La pieza clave de River que no descansa ni en vacaciones

La media alta, por encima de la rodilla derecha, impidió ver el vendaje que le colocaron en la zona. Después de tomar «la decisión correcta» de dejar Palmeiras para llegar a River, Aníbal Moreno sintió que jugar la final del Apertura con un esguince en el ligamento colateral medial también era lo correcto.

El «milagro» lo llevó a arriesgar su físico, a exigir a fondo la articulación, pero las ganas de estar fueron el mejor bloqueo para el dolor. Lejos de pedir el cambio anticipado, lo dio todo en el Kempes durante 90 minutos y por estas horas, en plenas vacaciones en Catamarca, continúa trabajando para recuperarse y llegar de la mejor manera al inicio de un semestre que lo tendrá en un rol protagónico.
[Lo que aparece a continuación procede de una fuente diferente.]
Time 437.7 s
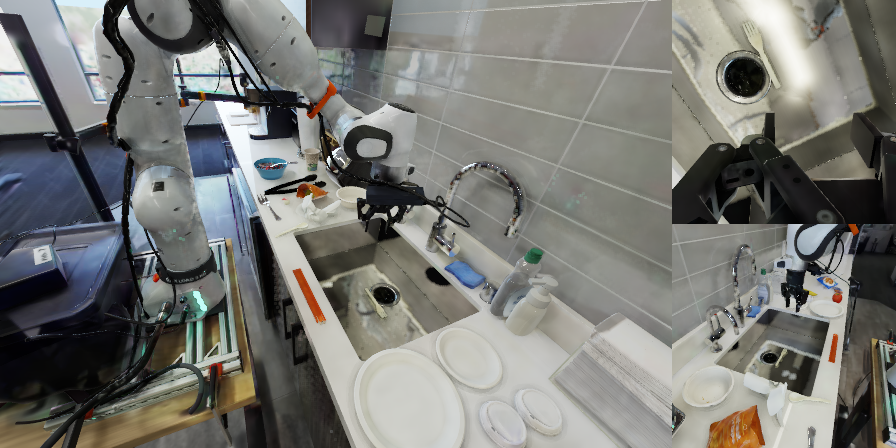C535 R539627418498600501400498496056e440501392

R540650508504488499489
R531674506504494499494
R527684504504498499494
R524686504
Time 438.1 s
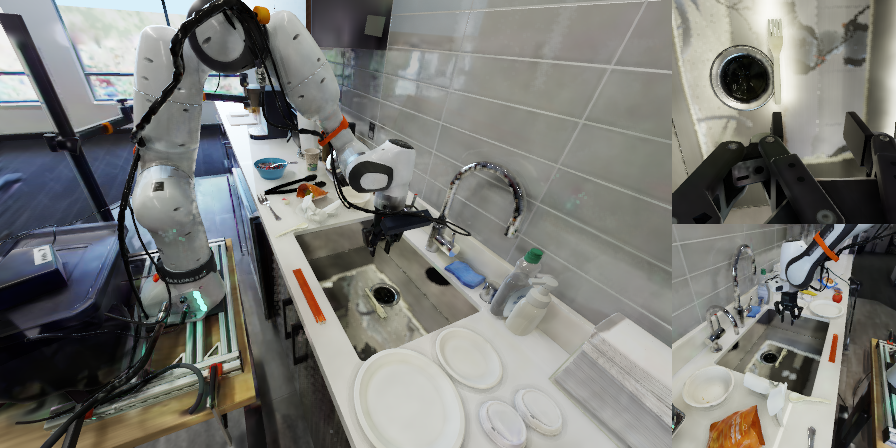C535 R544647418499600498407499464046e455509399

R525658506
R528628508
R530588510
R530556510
Fue a cada pelota como si fuera la última, tal es así que vio la amarilla a los 120 segundos de juego por una fuerte infracción sobre el lateral. A pesar de la doble carga entre la amonestación y la lesión que lo había hecho llorar ocho días antes contra Rosario Central, de aquella sensación de que el semestre se había terminado pasó a convencer a Eduardo Coudet de que podía jugar a pesar de que los tiempos le vislumbraban varias semanas lejos de las canchas.

En pleno centro de San Fernando del Valle de Catamarca, Moreno pasó por un centro de kinesiología deportiva y realizó ejercicios específicos de fortalecimiento y recuperación junto al licenciado Oviedo. «Ahí vamos, amigo», fue la arenga para un jugador que se acopló rápido a la mitad de la cancha tras su auspicioso paso por el Verdao -el propio River lo sufrió en la Libertadores 2025-, siendo equilibrio, sostén, recuperador y distribuidor en partidos de importante complejidad.